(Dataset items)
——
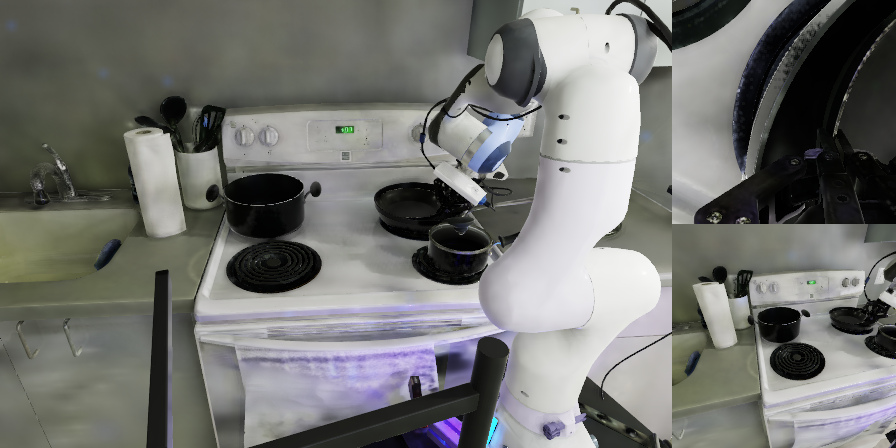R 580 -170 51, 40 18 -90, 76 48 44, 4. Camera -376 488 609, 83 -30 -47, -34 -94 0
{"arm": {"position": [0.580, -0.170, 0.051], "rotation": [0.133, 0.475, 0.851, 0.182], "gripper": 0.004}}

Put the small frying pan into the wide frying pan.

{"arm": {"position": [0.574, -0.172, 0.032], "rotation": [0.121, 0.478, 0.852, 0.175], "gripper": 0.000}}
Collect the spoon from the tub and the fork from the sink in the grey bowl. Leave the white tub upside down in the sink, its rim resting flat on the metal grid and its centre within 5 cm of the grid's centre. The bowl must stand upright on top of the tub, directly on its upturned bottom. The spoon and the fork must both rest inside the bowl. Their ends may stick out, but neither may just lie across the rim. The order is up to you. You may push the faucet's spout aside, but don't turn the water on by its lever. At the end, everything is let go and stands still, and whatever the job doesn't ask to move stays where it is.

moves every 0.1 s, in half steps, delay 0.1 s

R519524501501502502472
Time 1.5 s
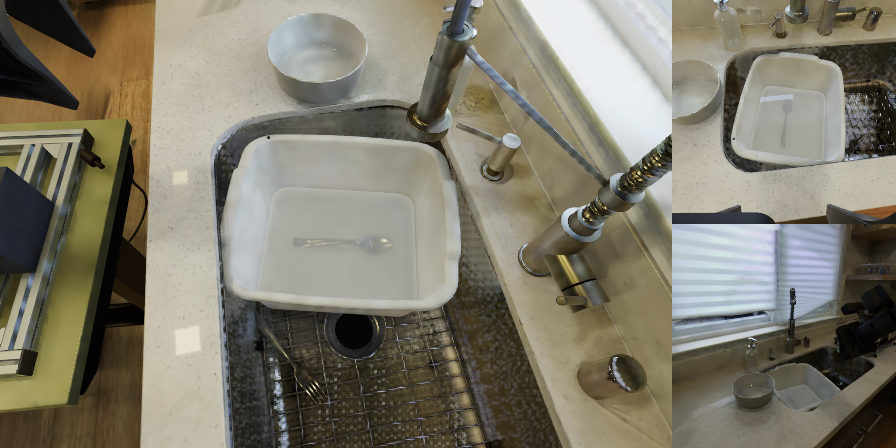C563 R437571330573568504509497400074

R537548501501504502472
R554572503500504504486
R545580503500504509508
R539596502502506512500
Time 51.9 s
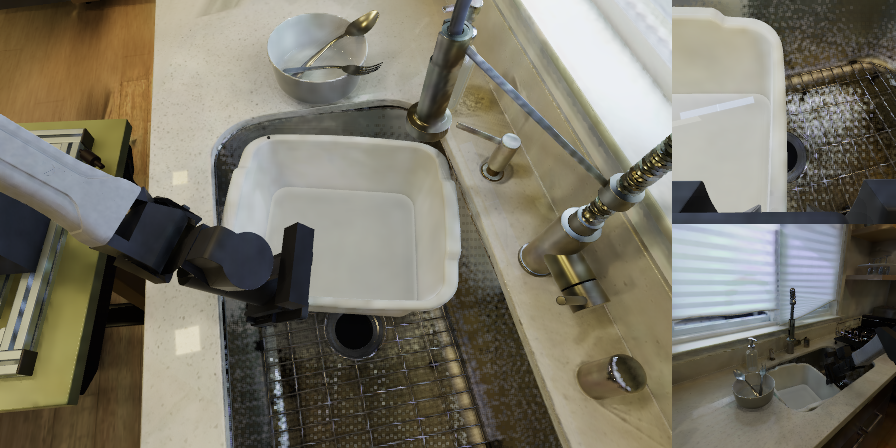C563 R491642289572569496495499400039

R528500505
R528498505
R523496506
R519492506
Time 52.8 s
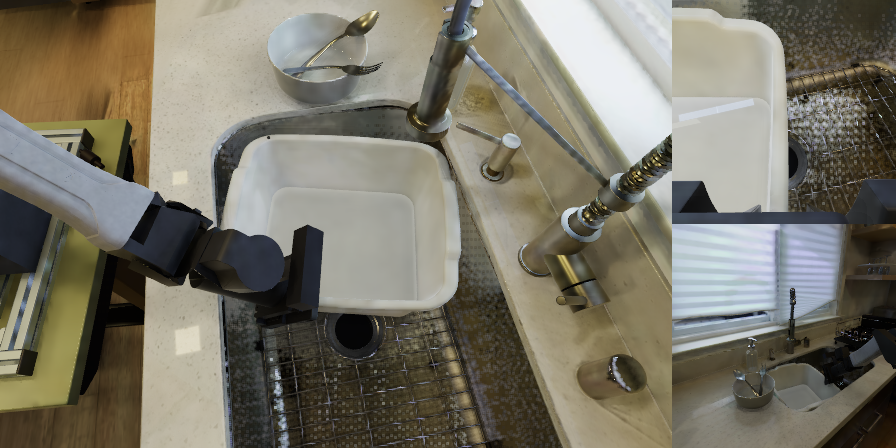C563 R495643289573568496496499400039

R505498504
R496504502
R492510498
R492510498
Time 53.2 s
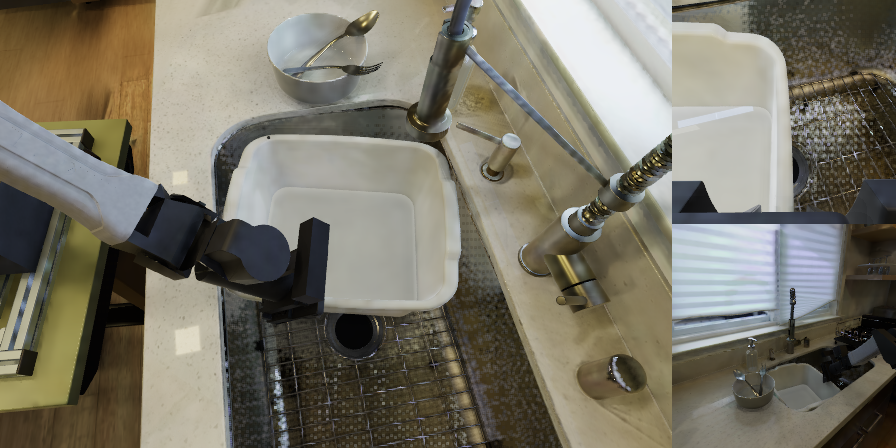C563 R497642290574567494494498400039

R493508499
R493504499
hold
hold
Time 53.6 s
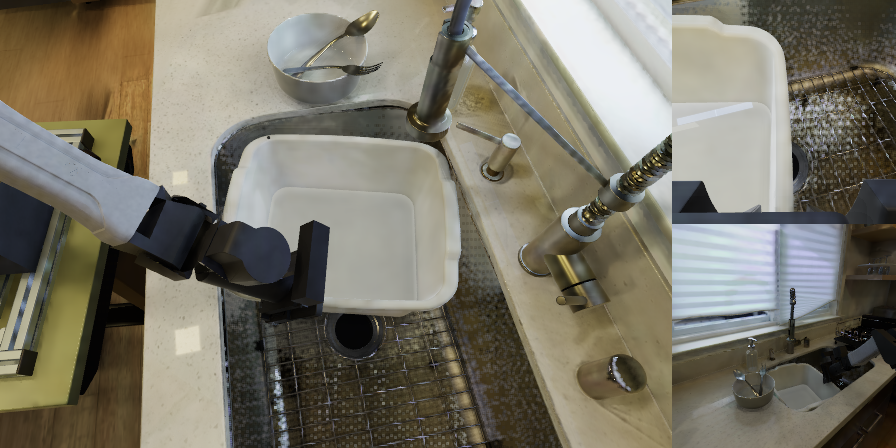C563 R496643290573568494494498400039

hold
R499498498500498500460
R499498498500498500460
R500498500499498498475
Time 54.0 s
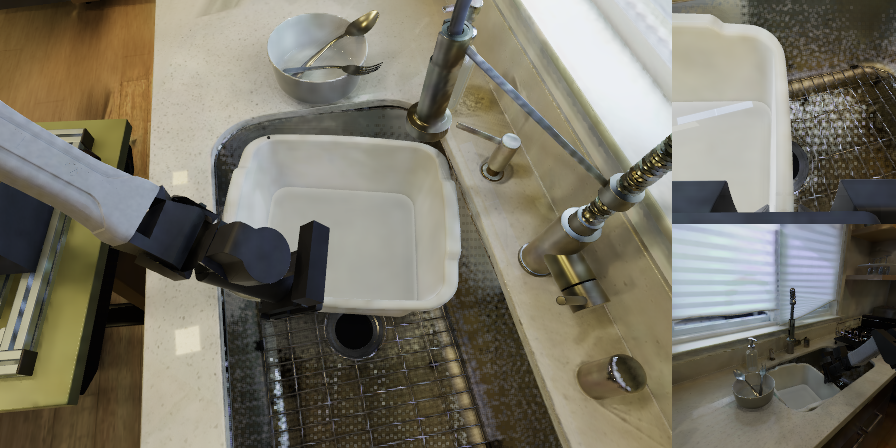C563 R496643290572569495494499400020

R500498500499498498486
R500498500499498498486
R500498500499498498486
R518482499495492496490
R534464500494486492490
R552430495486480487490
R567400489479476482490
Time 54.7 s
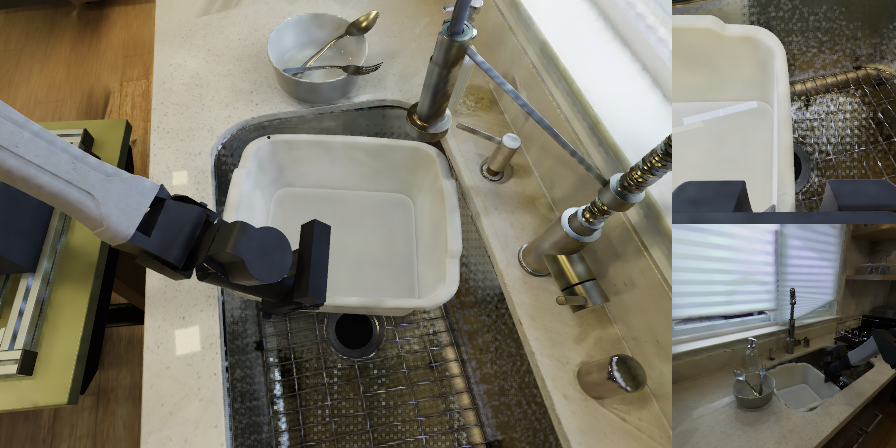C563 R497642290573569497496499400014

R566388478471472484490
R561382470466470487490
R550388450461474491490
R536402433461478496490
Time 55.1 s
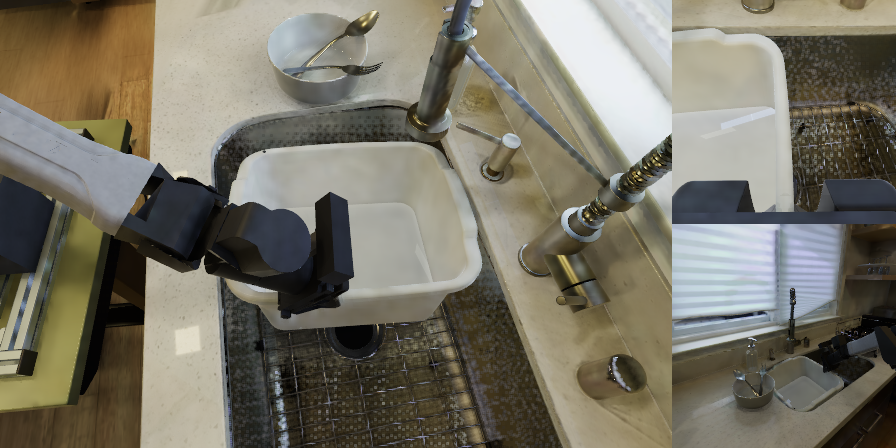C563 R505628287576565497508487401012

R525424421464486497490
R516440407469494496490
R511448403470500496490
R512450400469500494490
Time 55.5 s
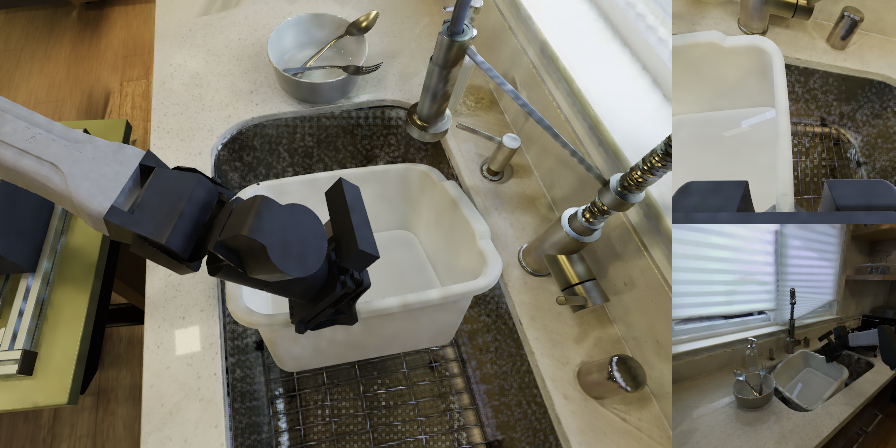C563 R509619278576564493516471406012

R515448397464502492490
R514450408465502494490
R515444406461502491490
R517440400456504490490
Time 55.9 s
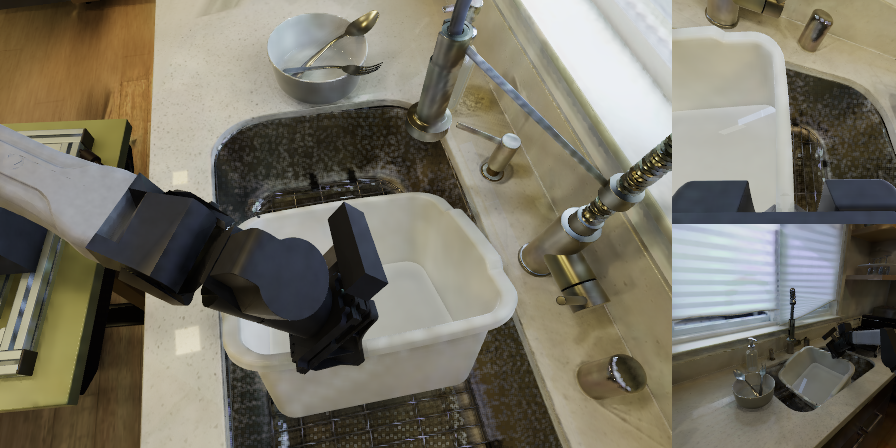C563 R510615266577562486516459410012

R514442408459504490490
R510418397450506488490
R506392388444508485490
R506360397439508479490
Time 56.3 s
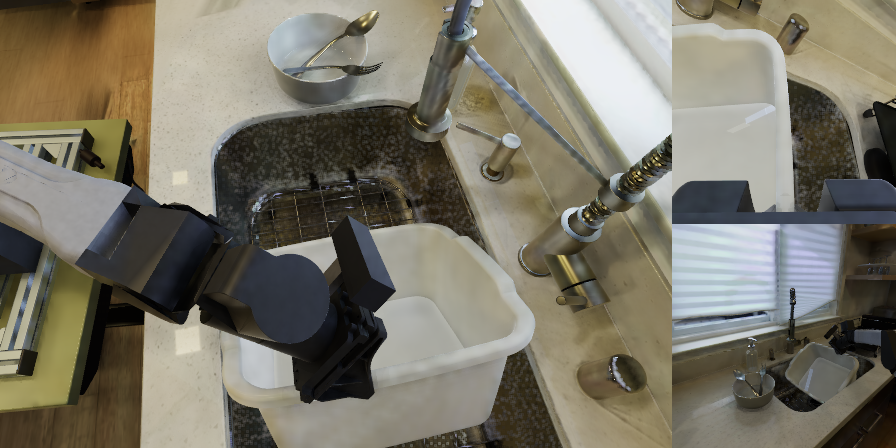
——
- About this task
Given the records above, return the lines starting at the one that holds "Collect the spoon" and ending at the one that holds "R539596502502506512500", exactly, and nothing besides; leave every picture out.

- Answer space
Collect the spoon from the tub and the fork from the sink in the grey bowl. Leave the white tub upside down in the sink, its rim resting flat on the metal grid and its centre within 5 cm of the grid's centre. The bowl must stand upright on top of the tub, directly on its upturned bottom. The spoon and the fork must both rest inside the bowl. Their ends may stick out, but neither may just lie across the rim. The order is up to you. You may push the faucet's spout aside, but don't turn the water on by its lever. At the end, everything is let go and stands still, and whatever the job doesn't ask to move stays where it is.

moves every 0.1 s, in half steps, delay 0.1 s

R519524501501502502472
Time 1.5 s
C563 R437571330573568504509497400074

R537548501501504502472
R554572503500504504486
R545580503500504509508
R539596502502506512500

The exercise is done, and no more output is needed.